I'm using C++98, std and boost.

Answer 1

This is much simpler with newer libraries (boost) and or standards (C++11), but you should be able to write a small functor:

struct ReadNodeName {
   std::string const & operator()(Node const & node) const {
      return node.name;
   }
};

And then use std::transform

std::transform(nodes.begin(), nodes.end(),
               std::back_inserter(names),
               ReadNodeName());

With boost, the functor could be just boost::bind , in C++11 you could use a lambda: [](Node const & node) { return node.name; }; [](Node const & node) { return node.name; }; , in C++14 a shorter lambda [](auto& n) { return n.name; } [](auto& n) { return n.name; } :

std::transform(nodes.begin(), nodes.end(),
               std::back_inserter(names),
               [](auto & n){return n.name;});

---

Using boost bind -- beware, untested, I don't have access to boost

std::transform(nodes.begin(), nodes.end(),
               std::back_inserter(names),
               boost::bind(&Node::name, _1));

Answer 2

Use std::transform . This takes care of the actual copying in one line.
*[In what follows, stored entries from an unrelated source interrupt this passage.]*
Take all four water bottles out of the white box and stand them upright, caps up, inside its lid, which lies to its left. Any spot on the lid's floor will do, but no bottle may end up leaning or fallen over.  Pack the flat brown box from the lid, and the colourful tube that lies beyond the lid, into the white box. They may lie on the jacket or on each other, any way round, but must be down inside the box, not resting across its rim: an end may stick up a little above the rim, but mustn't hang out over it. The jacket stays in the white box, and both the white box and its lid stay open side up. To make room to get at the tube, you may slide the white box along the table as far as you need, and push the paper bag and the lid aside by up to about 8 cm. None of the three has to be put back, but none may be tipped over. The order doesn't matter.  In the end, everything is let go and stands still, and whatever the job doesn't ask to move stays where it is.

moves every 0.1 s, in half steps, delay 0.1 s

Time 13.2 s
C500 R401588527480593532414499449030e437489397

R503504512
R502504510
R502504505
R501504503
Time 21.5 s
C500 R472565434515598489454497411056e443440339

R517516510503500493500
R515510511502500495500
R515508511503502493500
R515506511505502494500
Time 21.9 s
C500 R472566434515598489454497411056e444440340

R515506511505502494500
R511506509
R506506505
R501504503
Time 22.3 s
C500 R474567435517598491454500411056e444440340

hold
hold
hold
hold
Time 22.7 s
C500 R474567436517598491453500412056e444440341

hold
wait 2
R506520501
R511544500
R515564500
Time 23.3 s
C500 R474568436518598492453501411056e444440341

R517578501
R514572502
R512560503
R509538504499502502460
You will have to write a transformation function, though.

Answer 3

如果向Node添加getName()函数，则可以执行以下操作：

std::transform(nodes.begin(), nodes.end(), back_inserter(names), mem_fun(&Node::getName));

Answer 4

Since you mention boost, here is one liner with boost::lambda :

std::transform(nodes.begin(),nodes.end(), std::back_inserter(names), &boost::lambda::_1 ->* &Node::name );

Boost lambda cannot overload .* so first we need to get address & , and then use ->* to get reference to member.